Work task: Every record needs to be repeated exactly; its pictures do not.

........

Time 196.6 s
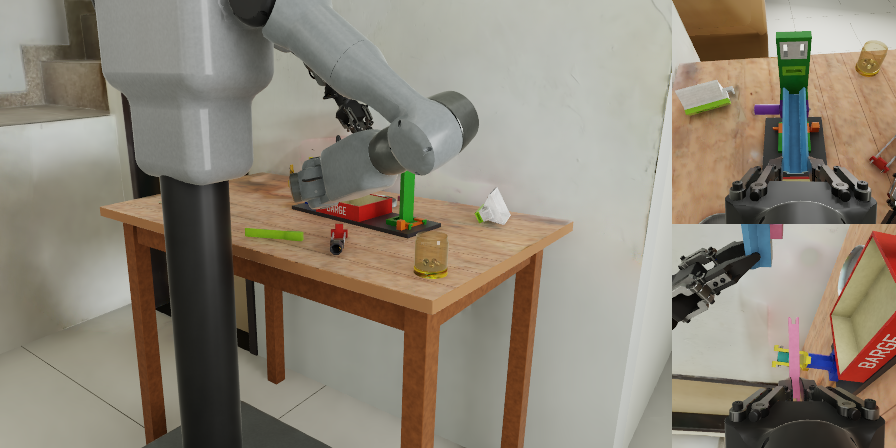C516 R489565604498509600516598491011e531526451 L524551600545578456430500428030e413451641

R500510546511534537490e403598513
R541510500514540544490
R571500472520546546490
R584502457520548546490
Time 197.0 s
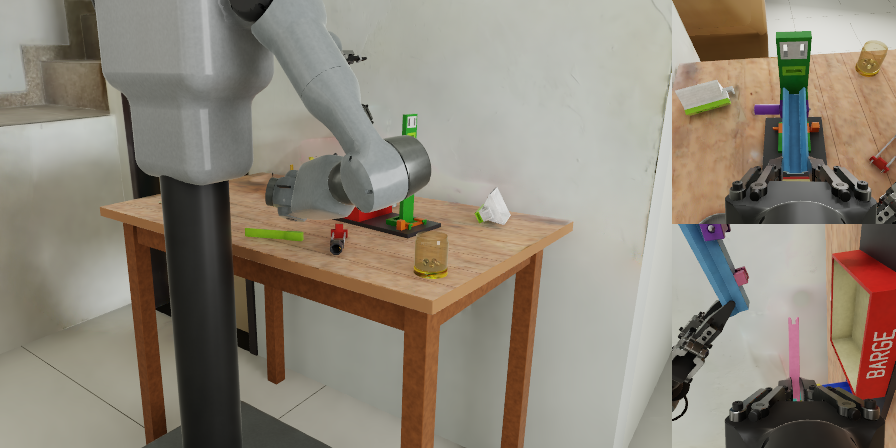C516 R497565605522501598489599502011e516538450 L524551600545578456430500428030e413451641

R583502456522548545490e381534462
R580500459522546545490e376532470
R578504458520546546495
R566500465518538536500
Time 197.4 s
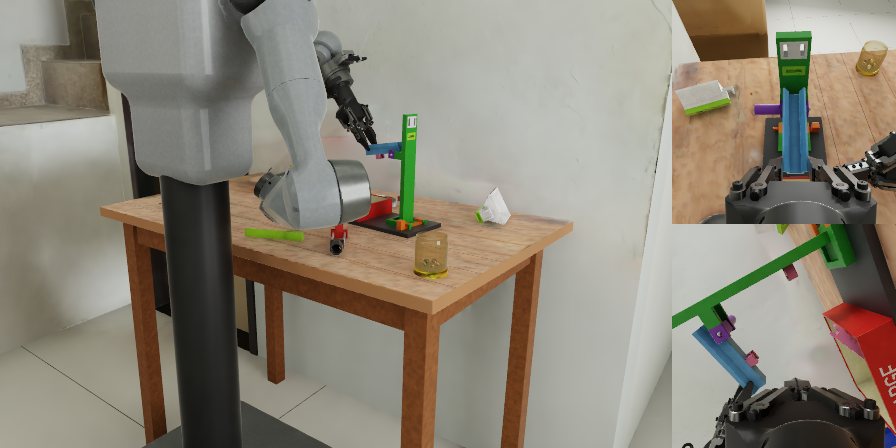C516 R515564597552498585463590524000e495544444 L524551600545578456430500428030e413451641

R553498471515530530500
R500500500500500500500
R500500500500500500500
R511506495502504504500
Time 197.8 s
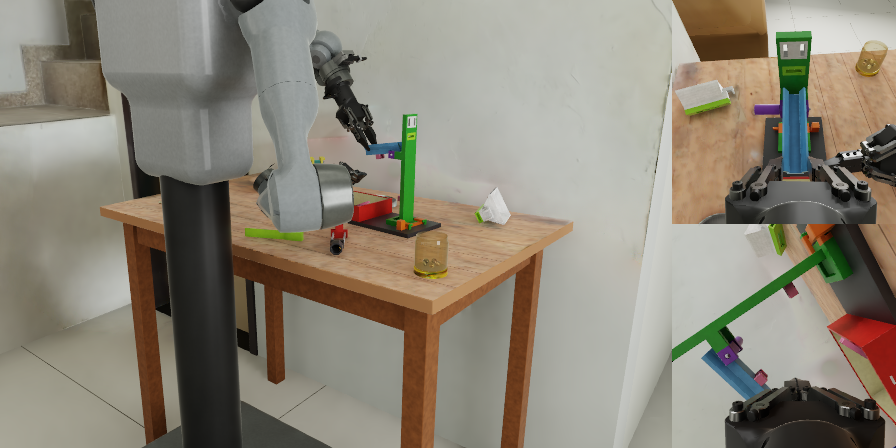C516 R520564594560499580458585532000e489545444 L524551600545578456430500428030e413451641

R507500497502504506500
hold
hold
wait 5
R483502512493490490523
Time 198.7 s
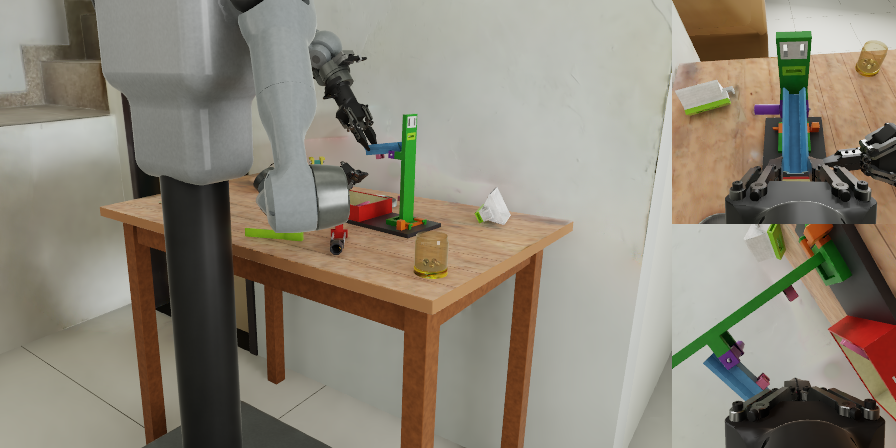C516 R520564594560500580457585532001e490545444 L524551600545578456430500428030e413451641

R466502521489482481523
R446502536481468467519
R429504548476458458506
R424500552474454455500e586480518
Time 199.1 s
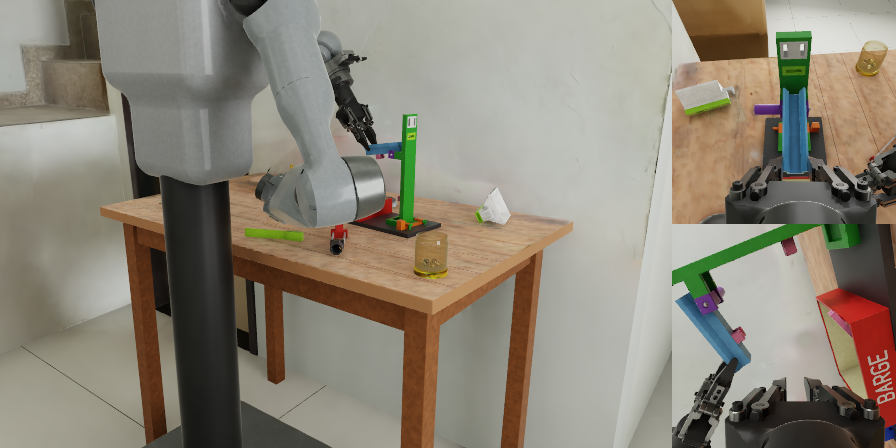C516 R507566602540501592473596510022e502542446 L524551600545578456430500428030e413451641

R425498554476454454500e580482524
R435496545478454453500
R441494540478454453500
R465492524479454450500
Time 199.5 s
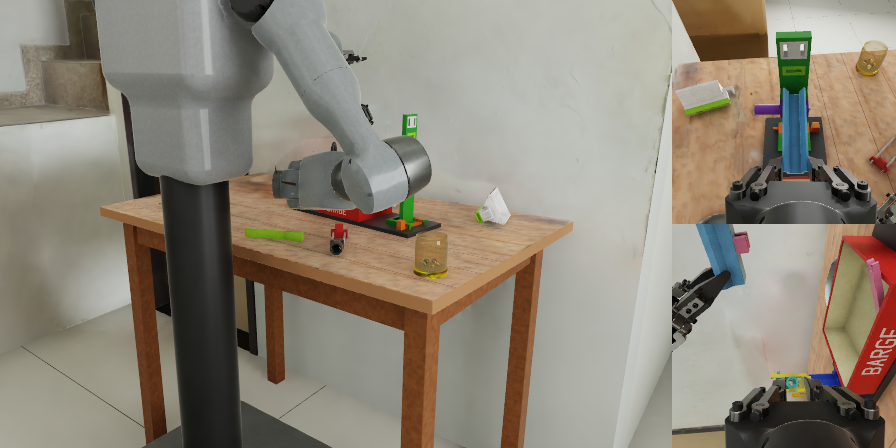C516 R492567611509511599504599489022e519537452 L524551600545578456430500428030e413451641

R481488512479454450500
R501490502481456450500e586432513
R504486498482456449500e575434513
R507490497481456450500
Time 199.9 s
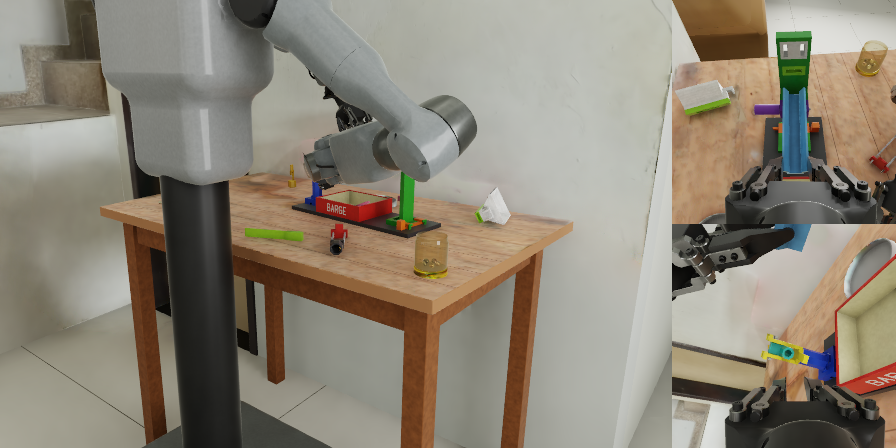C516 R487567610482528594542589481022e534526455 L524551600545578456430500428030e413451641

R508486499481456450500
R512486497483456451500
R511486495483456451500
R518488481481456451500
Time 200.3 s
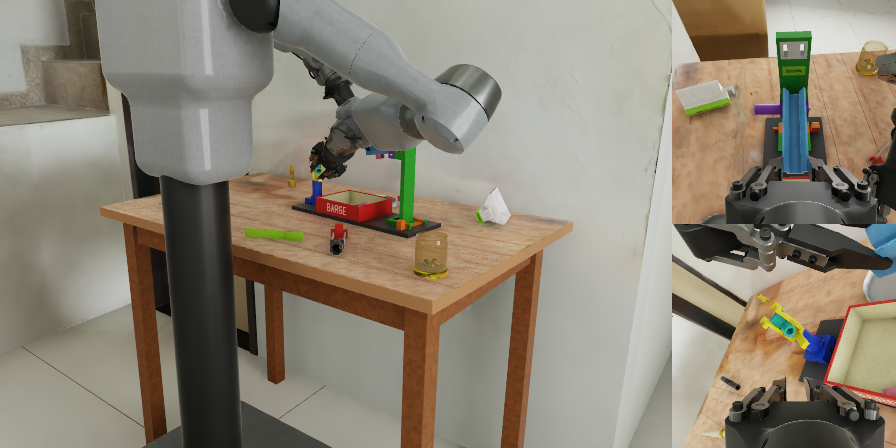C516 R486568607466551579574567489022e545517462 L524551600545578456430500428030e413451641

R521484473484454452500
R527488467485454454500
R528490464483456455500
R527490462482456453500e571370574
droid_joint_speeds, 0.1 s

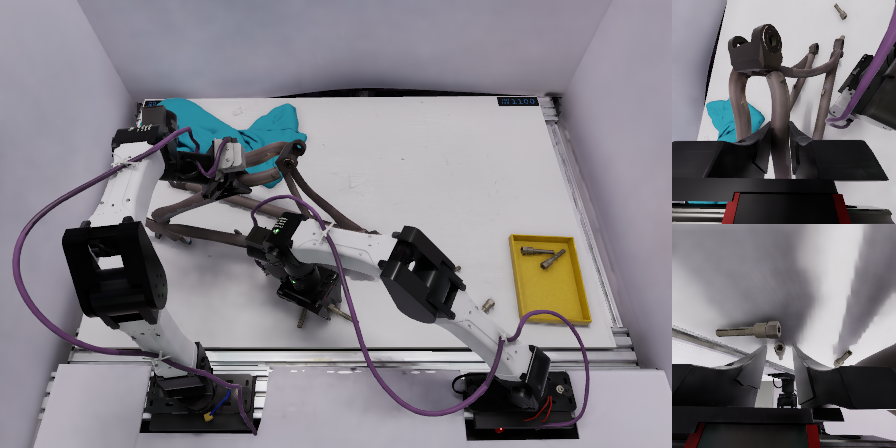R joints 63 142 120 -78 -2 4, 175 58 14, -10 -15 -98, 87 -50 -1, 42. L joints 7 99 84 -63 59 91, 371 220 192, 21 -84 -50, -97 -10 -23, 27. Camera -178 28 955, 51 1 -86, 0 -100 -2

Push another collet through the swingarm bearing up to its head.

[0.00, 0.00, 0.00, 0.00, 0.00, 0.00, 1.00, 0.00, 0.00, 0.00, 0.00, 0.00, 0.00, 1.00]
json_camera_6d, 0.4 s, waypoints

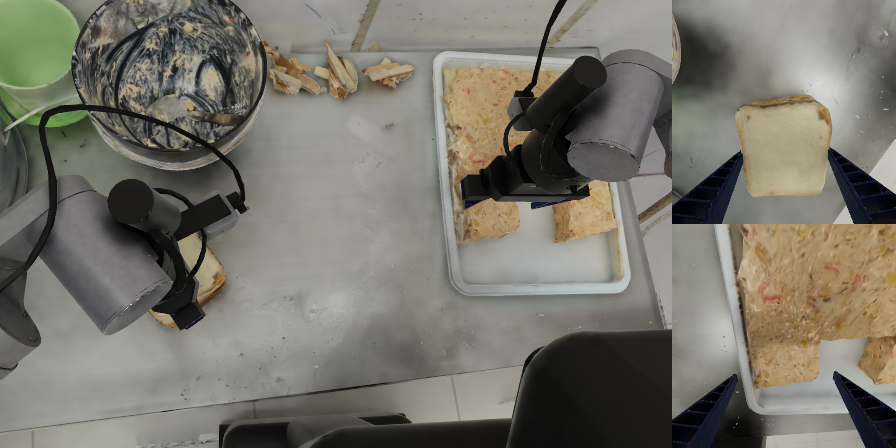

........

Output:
Time 196.6 s
C516 R489565604498509600516598491011e531526451 L524551600545578456430500428030e413451641

R500510546511534537490e403598513
R541510500514540544490
R571500472520546546490
R584502457520548546490
Time 197.0 s
C516 R497565605522501598489599502011e516538450 L524551600545578456430500428030e413451641

R583502456522548545490e381534462
R580500459522546545490e376532470
R578504458520546546495
R566500465518538536500
Time 197.4 s
C516 R515564597552498585463590524000e495544444 L524551600545578456430500428030e413451641

R553498471515530530500
R500500500500500500500
R500500500500500500500
R511506495502504504500
Time 197.8 s
C516 R520564594560499580458585532000e489545444 L524551600545578456430500428030e413451641

R507500497502504506500
hold
hold
wait 5
R483502512493490490523
Time 198.7 s
C516 R520564594560500580457585532001e490545444 L524551600545578456430500428030e413451641

R466502521489482481523
R446502536481468467519
R429504548476458458506
R424500552474454455500e586480518
Time 199.1 s
C516 R507566602540501592473596510022e502542446 L524551600545578456430500428030e413451641

R425498554476454454500e580482524
R435496545478454453500
R441494540478454453500
R465492524479454450500
Time 199.5 s
C516 R492567611509511599504599489022e519537452 L524551600545578456430500428030e413451641

R481488512479454450500
R501490502481456450500e586432513
R504486498482456449500e575434513
R507490497481456450500
Time 199.9 s
C516 R487567610482528594542589481022e534526455 L524551600545578456430500428030e413451641

R508486499481456450500
R512486497483456451500
R511486495483456451500
R518488481481456451500
Time 200.3 s
C516 R486568607466551579574567489022e545517462 L524551600545578456430500428030e413451641

R521484473484454452500
R527488467485454454500
R528490464483456455500
R527490462482456453500e571370574
droid_joint_speeds, 0.1 s

R joints 63 142 120 -78 -2 4, 175 58 14, -10 -15 -98, 87 -50 -1, 42. L joints 7 99 84 -63 59 91, 371 220 192, 21 -84 -50, -97 -10 -23, 27. Camera -178 28 955, 51 1 -86, 0 -100 -2

Push another collet through the swingarm bearing up to its head.

[0.00, 0.00, 0.00, 0.00, 0.00, 0.00, 1.00, 0.00, 0.00, 0.00, 0.00, 0.00, 0.00, 1.00]
json_camera_6d, 0.4 s, waypoints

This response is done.